Stability of slopes in Fissured Stiff Clay
Stability of slopes in Fissured Stiff Clay
(OP)
We are designing a widening of a road to become a motorway. The cut sections for widening have heights of 6-8 m. The existing slopes have been stable for about 30 years with a 2:1 slope, and the cut for widening will create the same side slope. the clay has cu=84kPa, c' =21 kPa & Phi'=22 Degrees. I estimated Phi' critical state from the q-P plot and found it to be about 27.5 degrees. The minimum Factor of Safety against slope failure is 1.3, and this cannot be fulfilled, if we use Phi'_critical state, without assuming a small adhesion of c'=2kPa. My questions are:
1- Is assuming c'=2kPa acceptable so as I use the soil critical state shear strength parameters (Critical State Soil Mechanics assume c'=0 at critical state), especialy the existing slopes haven't failed and have been there for 30 years?
2- How to take into consideration the fissures in the clay (and the laminations in a laminated clay, if any)?
3- Do, I have to asume a minimum surcharge, as we do in the limit state design of reinforced slopes, retaining walls, ...etc?, or with the Partial safety factor of 1.3, such a surcharge is not needed?
Thank you
1- Is assuming c'=2kPa acceptable so as I use the soil critical state shear strength parameters (Critical State Soil Mechanics assume c'=0 at critical state), especialy the existing slopes haven't failed and have been there for 30 years?
2- How to take into consideration the fissures in the clay (and the laminations in a laminated clay, if any)?
3- Do, I have to asume a minimum surcharge, as we do in the limit state design of reinforced slopes, retaining walls, ...etc?, or with the Partial safety factor of 1.3, such a surcharge is not needed?
Thank you





RE: Stability of slopes in Fissured Stiff Clay
good luck
RE: Stability of slopes in Fissured Stiff Clay
I would like to ask you whether you have to use a minimum surcharge in the slope stability analysis or not?
RE: Stability of slopes in Fissured Stiff Clay
RE: Stability of slopes in Fissured Stiff Clay
In Canada we use both limit states and servicability limit states for provincial and federal projects. Don't ask me why, except that some people like to have a foot in each to protect each of their feet.
jim
RE: Stability of slopes in Fissured Stiff Clay
Fissured clays?
After a recent review of Fang's Handbook, I found a couple of references, which reccomend to reduce Su by 75% or 50% if clay is fissured.
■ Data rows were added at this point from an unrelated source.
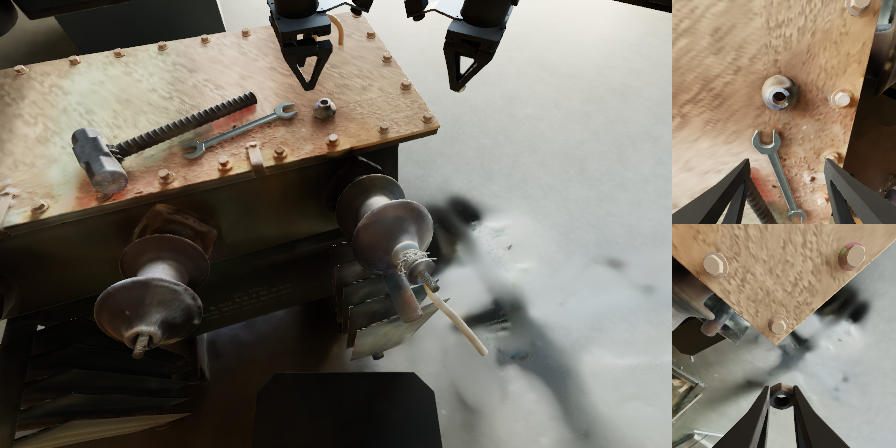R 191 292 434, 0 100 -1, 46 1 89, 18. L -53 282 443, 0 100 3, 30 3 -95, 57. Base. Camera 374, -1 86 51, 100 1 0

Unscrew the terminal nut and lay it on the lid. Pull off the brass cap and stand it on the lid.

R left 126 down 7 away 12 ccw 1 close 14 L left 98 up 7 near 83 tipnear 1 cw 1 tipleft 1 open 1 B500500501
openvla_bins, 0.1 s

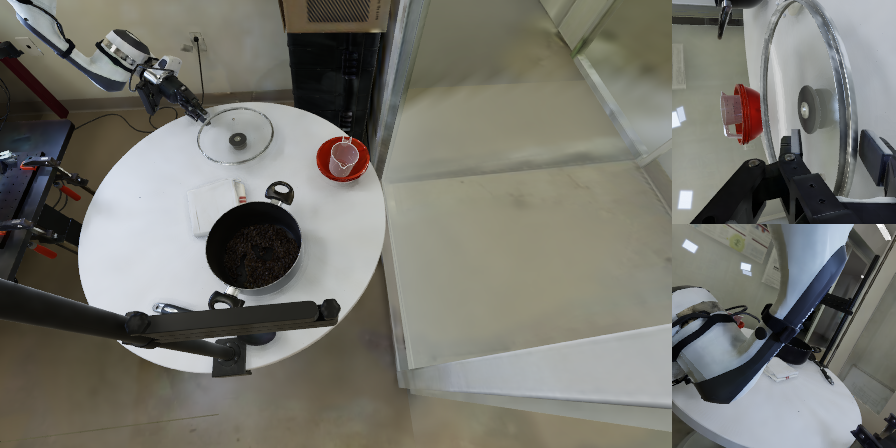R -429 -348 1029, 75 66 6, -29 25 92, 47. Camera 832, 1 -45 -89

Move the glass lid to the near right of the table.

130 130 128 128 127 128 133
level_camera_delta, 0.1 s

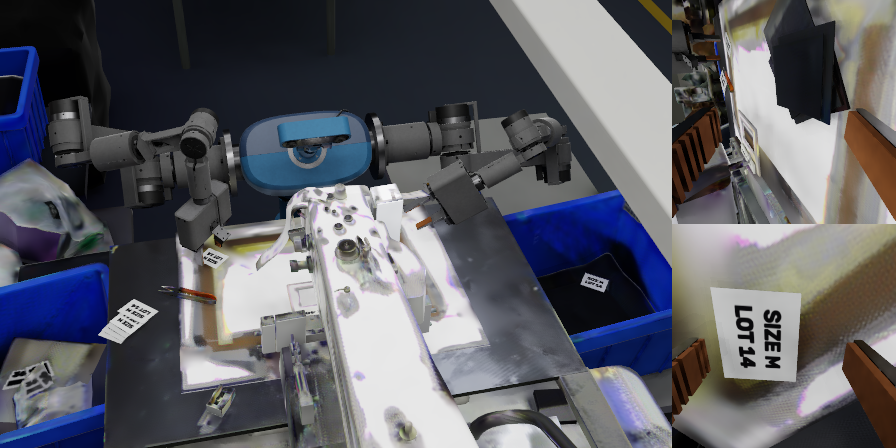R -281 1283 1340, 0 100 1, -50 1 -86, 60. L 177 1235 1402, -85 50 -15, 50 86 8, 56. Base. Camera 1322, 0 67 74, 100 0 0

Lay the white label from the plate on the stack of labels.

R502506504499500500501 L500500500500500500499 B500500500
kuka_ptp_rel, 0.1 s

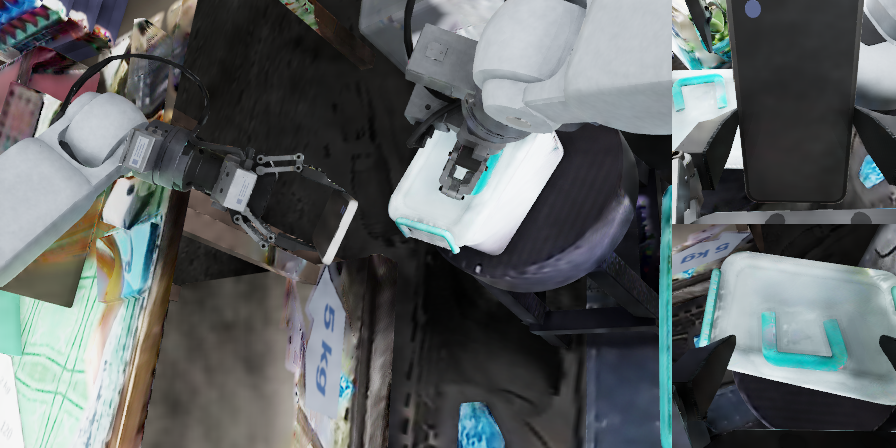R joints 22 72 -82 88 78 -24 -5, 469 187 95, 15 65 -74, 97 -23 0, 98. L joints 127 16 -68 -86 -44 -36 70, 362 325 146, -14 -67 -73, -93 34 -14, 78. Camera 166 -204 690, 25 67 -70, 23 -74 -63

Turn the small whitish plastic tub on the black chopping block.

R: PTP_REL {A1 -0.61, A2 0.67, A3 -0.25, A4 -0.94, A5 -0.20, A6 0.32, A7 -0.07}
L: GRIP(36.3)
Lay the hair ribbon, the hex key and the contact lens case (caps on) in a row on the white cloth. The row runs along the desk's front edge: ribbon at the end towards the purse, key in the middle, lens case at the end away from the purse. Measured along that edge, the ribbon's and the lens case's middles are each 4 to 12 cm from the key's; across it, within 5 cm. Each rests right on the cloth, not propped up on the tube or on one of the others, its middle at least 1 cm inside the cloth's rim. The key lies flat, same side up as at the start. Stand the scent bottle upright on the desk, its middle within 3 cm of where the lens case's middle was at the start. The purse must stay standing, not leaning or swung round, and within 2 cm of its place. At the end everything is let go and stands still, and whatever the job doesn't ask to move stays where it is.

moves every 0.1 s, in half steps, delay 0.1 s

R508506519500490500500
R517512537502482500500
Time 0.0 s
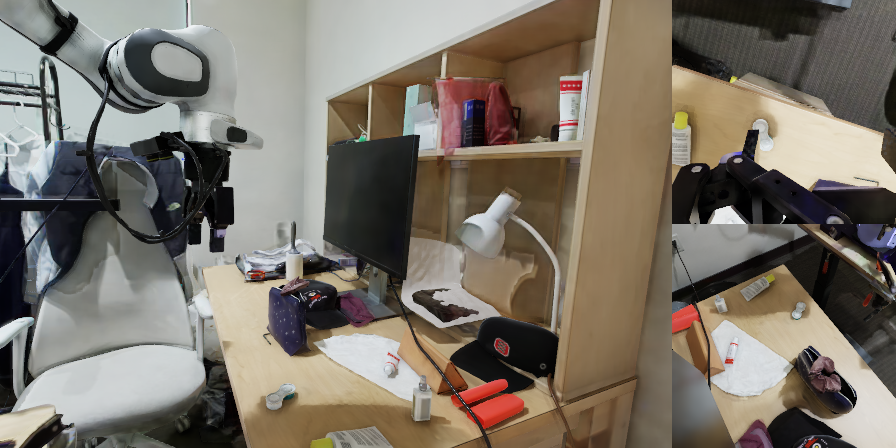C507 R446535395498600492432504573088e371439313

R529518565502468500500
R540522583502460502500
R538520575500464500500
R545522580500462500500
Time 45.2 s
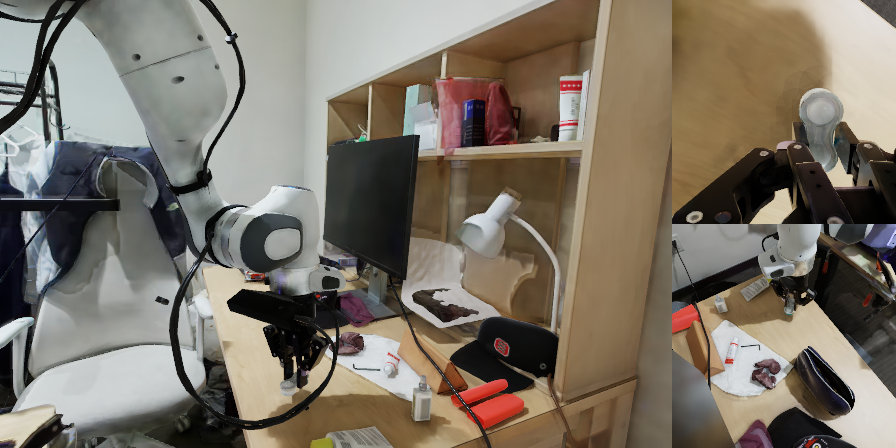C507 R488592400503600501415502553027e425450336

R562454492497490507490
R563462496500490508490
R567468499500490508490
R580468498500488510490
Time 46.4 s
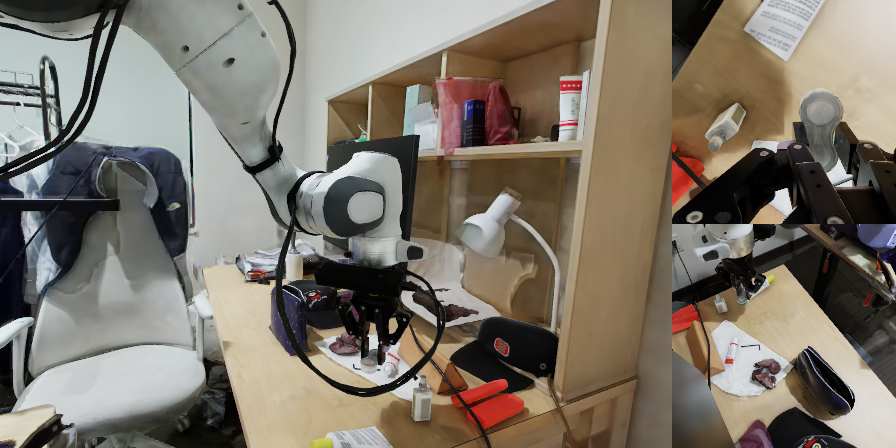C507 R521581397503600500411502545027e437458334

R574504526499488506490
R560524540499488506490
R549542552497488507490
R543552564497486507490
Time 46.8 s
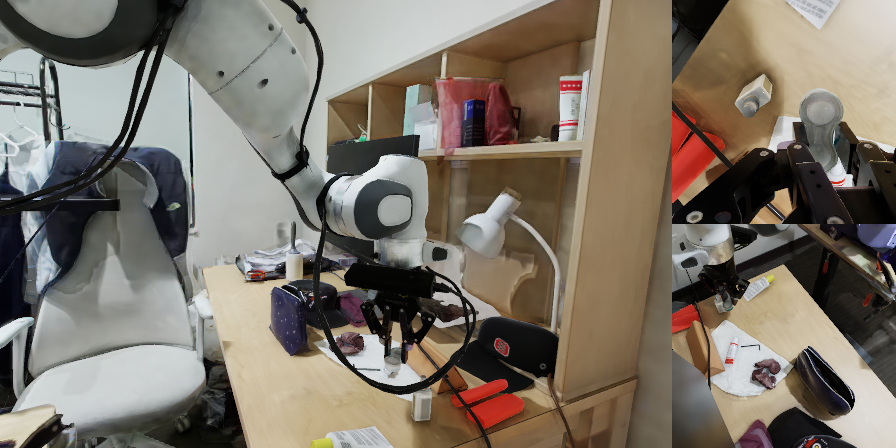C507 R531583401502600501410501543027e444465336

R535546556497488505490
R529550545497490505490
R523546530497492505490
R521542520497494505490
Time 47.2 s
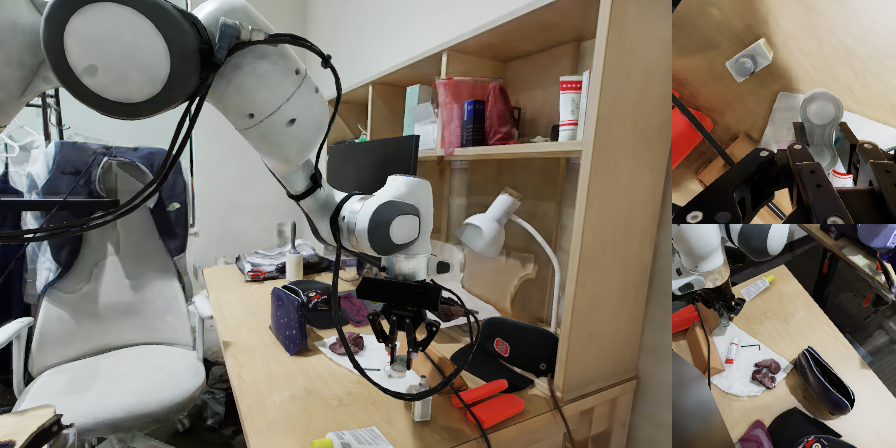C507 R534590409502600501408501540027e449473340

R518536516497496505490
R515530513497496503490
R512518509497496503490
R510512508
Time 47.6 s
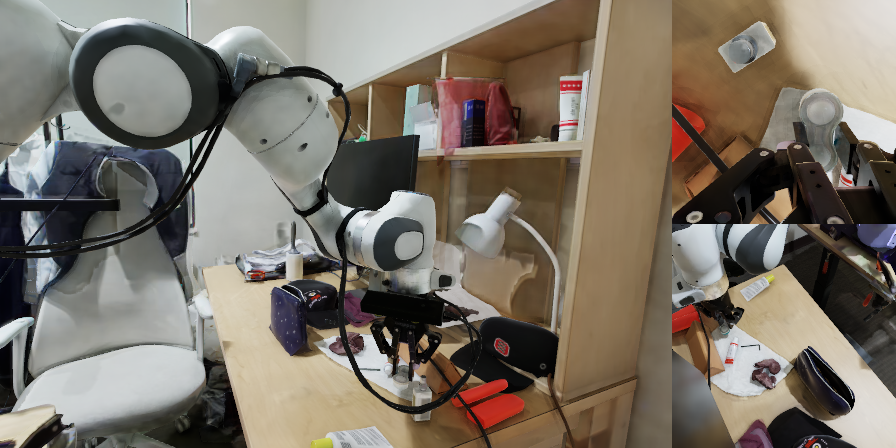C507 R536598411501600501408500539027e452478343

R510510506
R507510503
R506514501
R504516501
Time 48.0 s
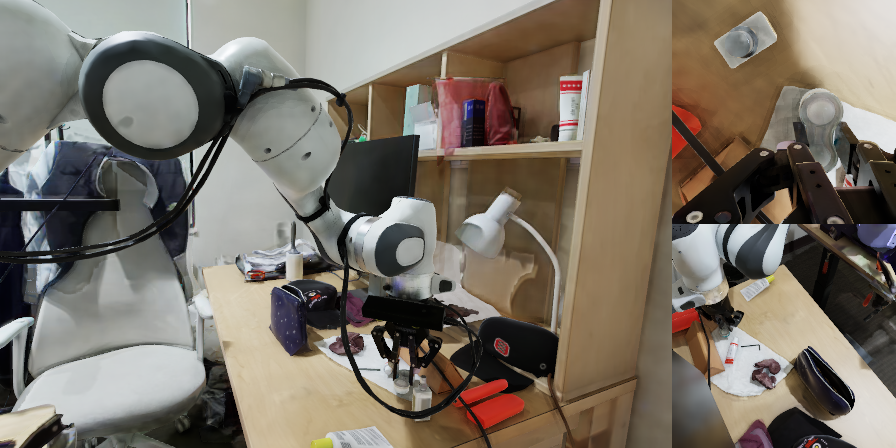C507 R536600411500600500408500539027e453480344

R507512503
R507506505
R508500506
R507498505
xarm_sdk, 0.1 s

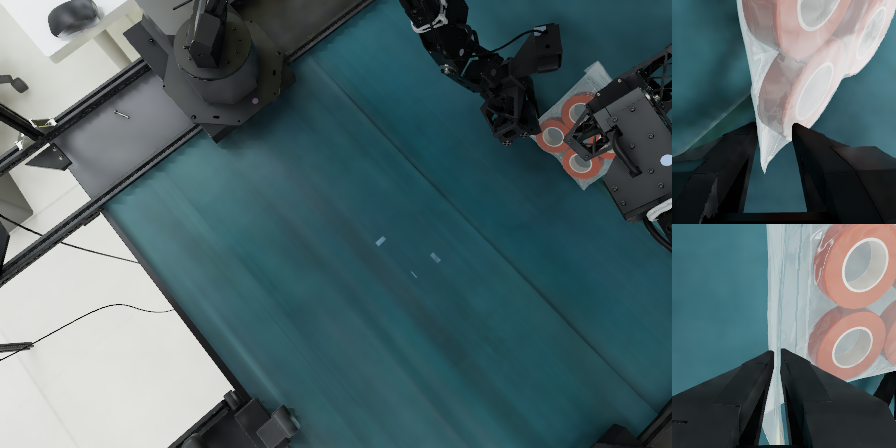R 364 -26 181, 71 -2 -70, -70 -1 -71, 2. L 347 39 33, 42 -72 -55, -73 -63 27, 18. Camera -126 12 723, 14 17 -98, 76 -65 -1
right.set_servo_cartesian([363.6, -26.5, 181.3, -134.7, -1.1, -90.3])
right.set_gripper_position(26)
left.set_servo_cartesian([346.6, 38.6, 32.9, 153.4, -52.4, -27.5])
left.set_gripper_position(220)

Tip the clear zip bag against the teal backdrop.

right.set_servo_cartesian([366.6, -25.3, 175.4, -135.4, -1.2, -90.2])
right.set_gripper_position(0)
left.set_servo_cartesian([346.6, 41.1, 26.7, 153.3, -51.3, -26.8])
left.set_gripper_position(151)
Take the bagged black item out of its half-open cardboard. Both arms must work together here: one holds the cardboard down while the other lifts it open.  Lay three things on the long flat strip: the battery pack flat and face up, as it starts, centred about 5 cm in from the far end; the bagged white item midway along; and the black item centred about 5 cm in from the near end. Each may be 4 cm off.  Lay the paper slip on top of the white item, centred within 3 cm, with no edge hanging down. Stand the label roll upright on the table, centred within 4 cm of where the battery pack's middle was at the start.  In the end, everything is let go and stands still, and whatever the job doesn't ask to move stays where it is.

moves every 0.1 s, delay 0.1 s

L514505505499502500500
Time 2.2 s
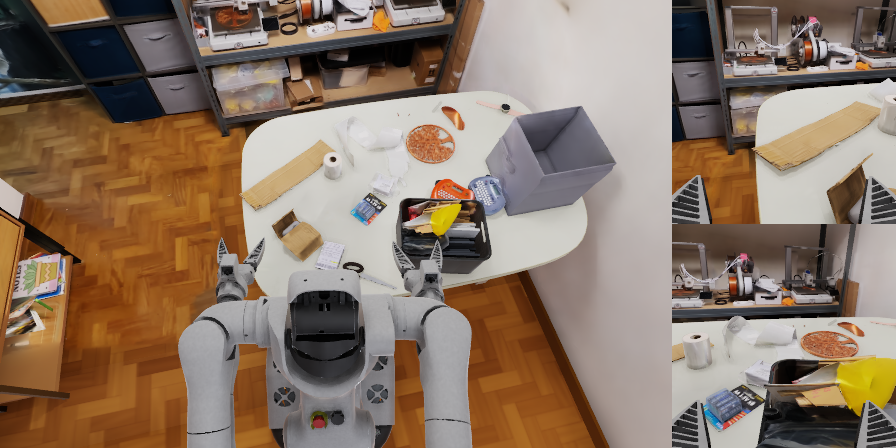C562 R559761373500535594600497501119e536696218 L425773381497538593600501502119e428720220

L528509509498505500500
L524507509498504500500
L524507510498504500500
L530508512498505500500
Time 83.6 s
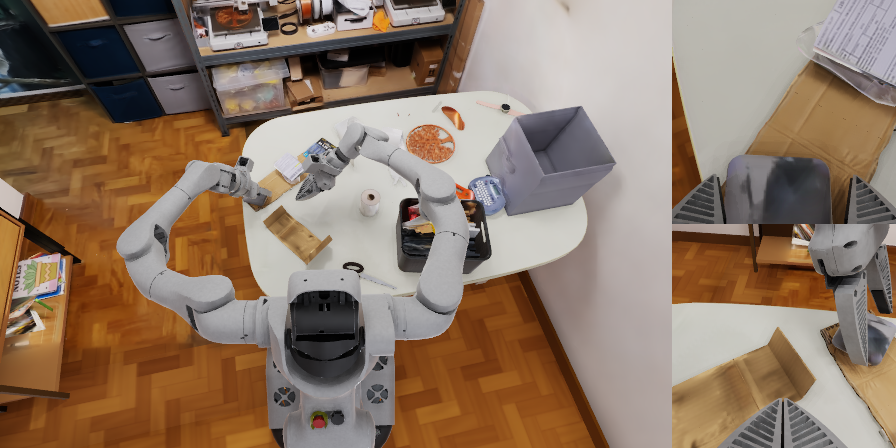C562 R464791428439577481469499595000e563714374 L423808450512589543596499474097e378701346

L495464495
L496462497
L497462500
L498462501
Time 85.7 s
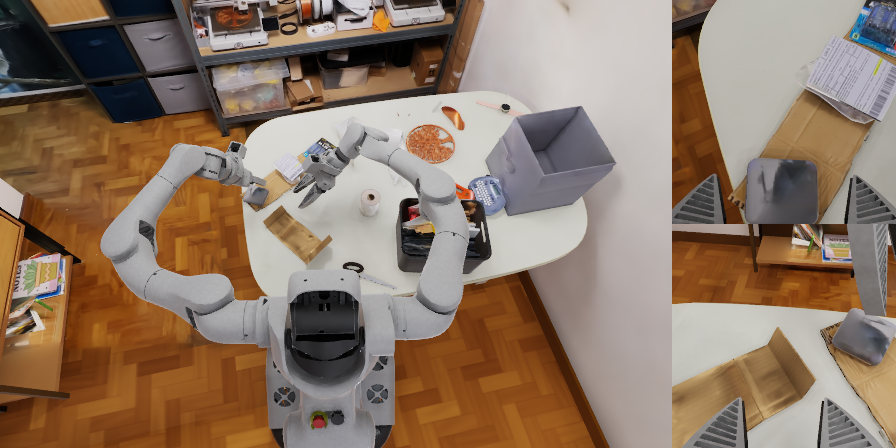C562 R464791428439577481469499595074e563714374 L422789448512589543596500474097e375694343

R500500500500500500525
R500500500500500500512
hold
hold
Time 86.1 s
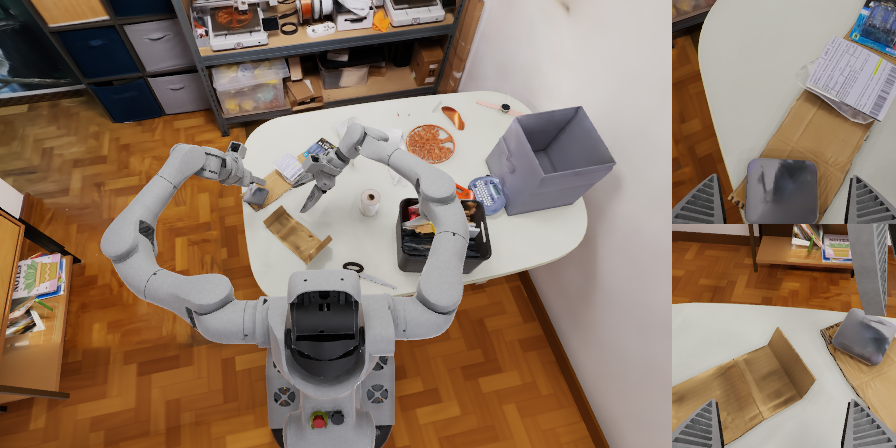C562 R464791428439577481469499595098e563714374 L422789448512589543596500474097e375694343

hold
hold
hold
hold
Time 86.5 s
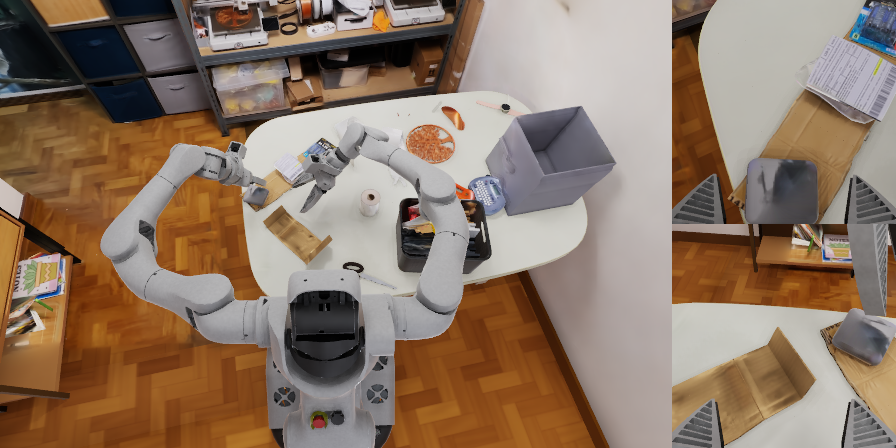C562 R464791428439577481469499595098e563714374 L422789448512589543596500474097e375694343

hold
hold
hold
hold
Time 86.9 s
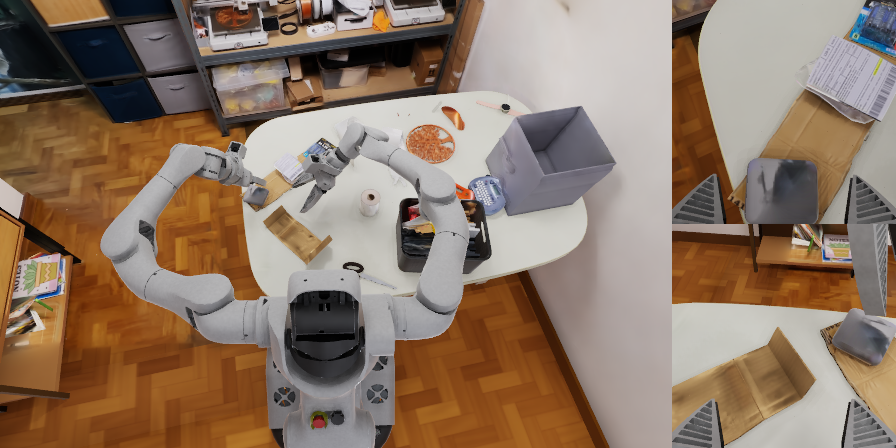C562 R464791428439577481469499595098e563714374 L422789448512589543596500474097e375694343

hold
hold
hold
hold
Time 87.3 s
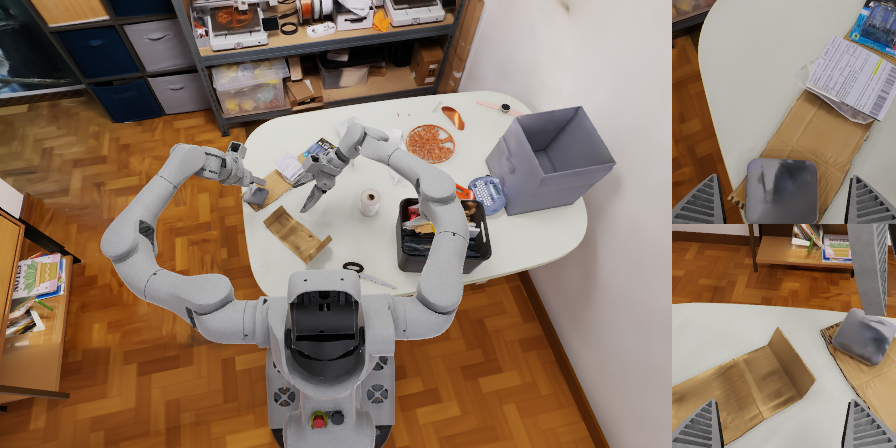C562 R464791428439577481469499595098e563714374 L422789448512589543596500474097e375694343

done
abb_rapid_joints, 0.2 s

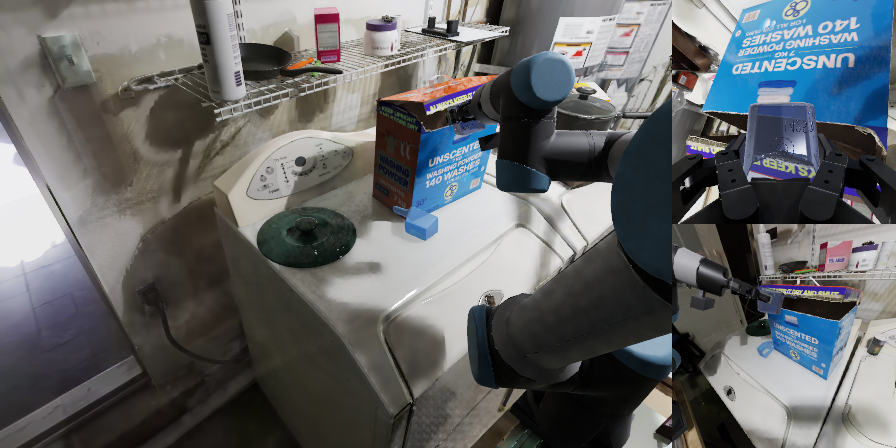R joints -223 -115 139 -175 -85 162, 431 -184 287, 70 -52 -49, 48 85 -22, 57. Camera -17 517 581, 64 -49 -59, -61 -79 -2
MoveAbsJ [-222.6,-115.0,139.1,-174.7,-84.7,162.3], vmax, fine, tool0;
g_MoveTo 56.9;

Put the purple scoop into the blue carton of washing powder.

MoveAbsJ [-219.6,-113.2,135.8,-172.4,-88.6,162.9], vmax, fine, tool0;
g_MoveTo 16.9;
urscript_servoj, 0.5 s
Laminations? I'm not aware of any suggestions, other than common sense: lamination= anisotropy, so if the visible laminations correspond to weaker silty and very thin layers, you might have a preferencial direction for the failure surface. And for drainage.
Do you use EC7 characteristic values in UK for slope + foundations design? (conservative estimates of resistance parameters?)
Do you follow EC8 guidelines for limit state slope stability
analysis?
One thing which is worrying everyone here in Italy is that, in strongly seismic areas and by limit state design in pseudo-static conditions, slopes will almost inevitably turn out to be unstable.
It's a known fact that pseudo-static is conservative, but coupled with characteristic values and strong inertial forces analysis are becoming atrocious.
I see only 2 ways out:
1) Fully probabilistic analysis
2) Newmark method
I never tried the latter. As far as I knmow, you have a displacement as an output. That's an added difficulty, because if the block displaces, it's not stable, at least in terms of regulatoy semantics.
No, out here we never apply a surcharge. Neither EC8 reccomends such practice.